Health Insurance Glossary
CHIP (Children's Health Insurance Program)
- A program, established by the Balanced Budget Act,
designed to provide health assistance to uninsured, low-income
children either through separate programs or through expanded
eligibility under state Medicaid programs.
Claim Form - An application for
payment of benefits under your health plan.
COBRA (Consolidated Omnibus Budget
Reconciliation Act) - A federal act which requires each group
health plan to allow employees and certain dependents to
continue their group coverage for a stated period of time
following a qualifying event that causes the loss of group
health coverage. Qualifying events include reduced work hours,
death or divorce of a covered employee, and termination of
employment.
Co-insurance provision - A stipulation
found in most health insurance policies that requires an
insured to pay a stated percentage, in excess of the
deductible, of all eligible medical expenses.
Health Insurance - It is a type of
insurance policy that pays a pre-negotiated percentage of a
policy holder's covered medical treatments.
HIPAA - The Health Insurance
Portability and Accountability Act, enacted in 1996,
AND Created a new national standard in protecting your
health information.
HMO (Health Maintenance Organization)
- Prepaid health plans in which you pay a monthly premium and
the HMO covers your necessary medical treatment. You must
choose a primary care physician from within the network to
coordinate all of your care. All specialty referrals need to be
authorized by your primary care physician.

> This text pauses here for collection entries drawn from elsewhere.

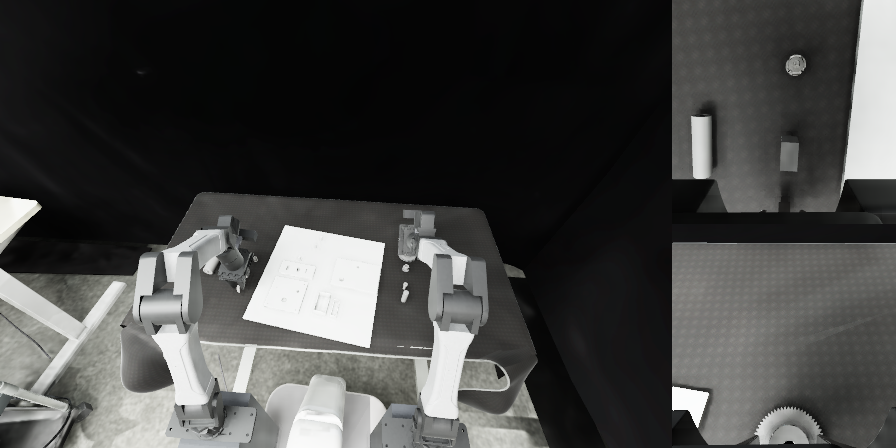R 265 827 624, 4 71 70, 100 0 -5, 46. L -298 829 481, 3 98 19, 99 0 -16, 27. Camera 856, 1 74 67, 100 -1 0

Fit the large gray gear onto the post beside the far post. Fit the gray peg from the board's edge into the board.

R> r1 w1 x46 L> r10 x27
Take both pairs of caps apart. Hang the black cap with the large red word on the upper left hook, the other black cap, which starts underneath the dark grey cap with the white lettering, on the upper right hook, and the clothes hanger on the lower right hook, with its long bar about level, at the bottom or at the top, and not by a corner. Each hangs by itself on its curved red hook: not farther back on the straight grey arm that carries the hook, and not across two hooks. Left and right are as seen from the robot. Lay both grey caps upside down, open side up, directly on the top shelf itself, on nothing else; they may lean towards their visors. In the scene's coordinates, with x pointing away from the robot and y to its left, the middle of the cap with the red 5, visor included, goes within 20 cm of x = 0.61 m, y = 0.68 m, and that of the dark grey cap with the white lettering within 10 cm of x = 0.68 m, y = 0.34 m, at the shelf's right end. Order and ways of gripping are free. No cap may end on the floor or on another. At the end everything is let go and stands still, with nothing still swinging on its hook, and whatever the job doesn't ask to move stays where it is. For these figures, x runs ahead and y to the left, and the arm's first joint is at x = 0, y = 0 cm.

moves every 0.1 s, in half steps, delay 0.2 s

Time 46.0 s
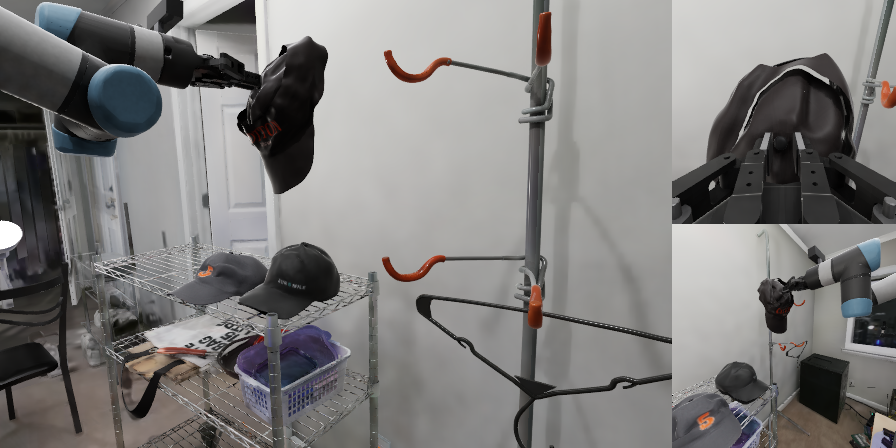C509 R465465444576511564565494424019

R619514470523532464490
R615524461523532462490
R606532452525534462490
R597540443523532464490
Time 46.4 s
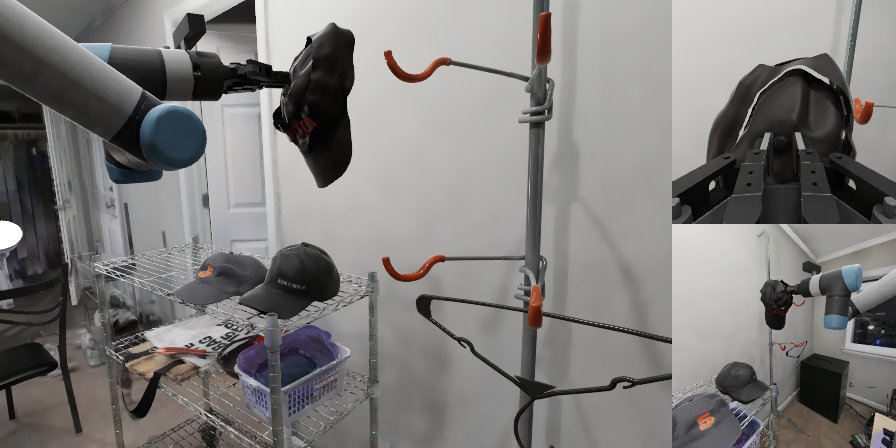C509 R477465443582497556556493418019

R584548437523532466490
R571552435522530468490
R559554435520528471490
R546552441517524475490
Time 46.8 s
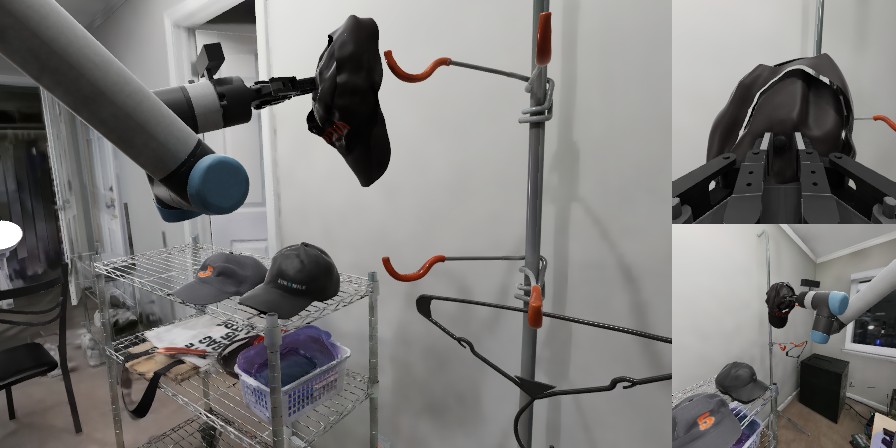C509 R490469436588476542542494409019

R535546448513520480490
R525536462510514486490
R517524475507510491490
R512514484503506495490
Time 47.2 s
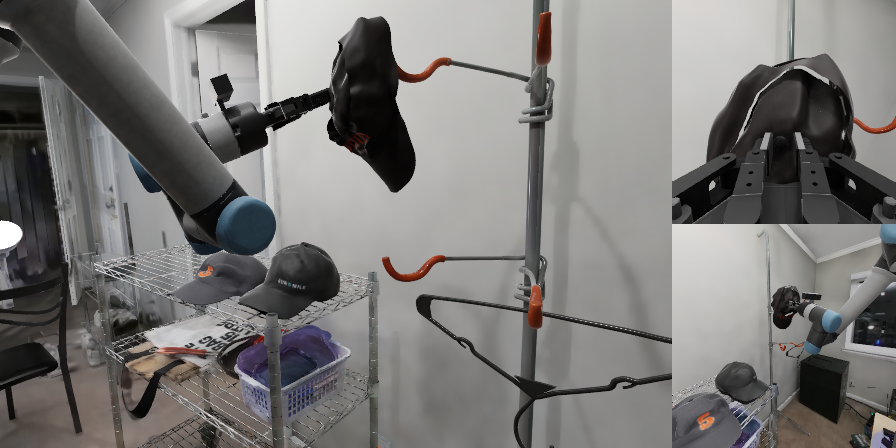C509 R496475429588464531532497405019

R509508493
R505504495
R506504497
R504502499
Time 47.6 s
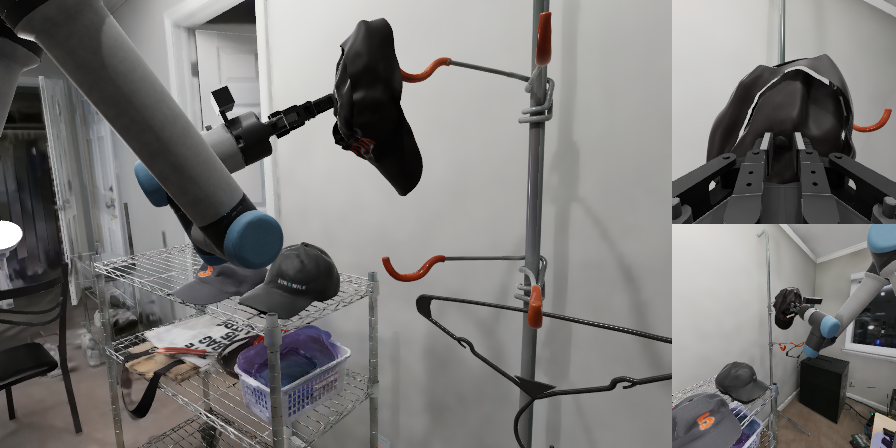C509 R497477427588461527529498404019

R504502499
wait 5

MCO (managed care organization) - Any
entity that utilizes certain concepts or techniques to manage
the accessibility, cost, and quality of healthcare. Also known
as a managed care plan.
MSO (Management Services Organization)
- An organization, owned by a hospital or a group of
investors, that provides management and administrative support
services to individual physicians or small group practices in
order to relieve physicians of non-medical business functions
so that they can concentrate on the clinical aspects of their
practice.
PHO (Physician-Hospital Organization)
- A joint venture between a hospital and many or all of
its admitting physicians whose primary purpose is contract
negotiations with MCOs and marketing.
Policy - A written document that serves as
evidence of an insurance contract and contains the specific
facts about the policyowner, the insurance coverage, the
insured, and the insurer.
PPA (Preferred Provider Arrangement
- As defined in state laws, a contract between a
healthcare insurer and a healthcare provider or group of
providers who agree to provide services to persons covered
under the contract. Examples include preferred provider
organizations (PPOs) and exclusive provider organizations
(EPOs).
PPO (Preferred Provider Organization) - A
network of health-care providers with which a health insurer
has negotiated contracts for its insured population to receive
health services at discounted costs. Health-care decisions
generally remain with the patient as he or she selects
providers and determines his or her own need for services.
Patients have financial incentives to select providers within
the PPO network.
Premium - The monthly amount you or your
employer pays in exchange for insurance coverage.
PSO (Provider-Sponsored Organization)
- A healthcare organization that is established and
organized, or operated, by a healthcare provider or a group of
affiliated healthcare providers to arrange for the delivery,
financing, and administration of healthcare, that meets
requirements established by the Balanced Budget Act of 1997 and
that has the authority to contract directly with Medicare.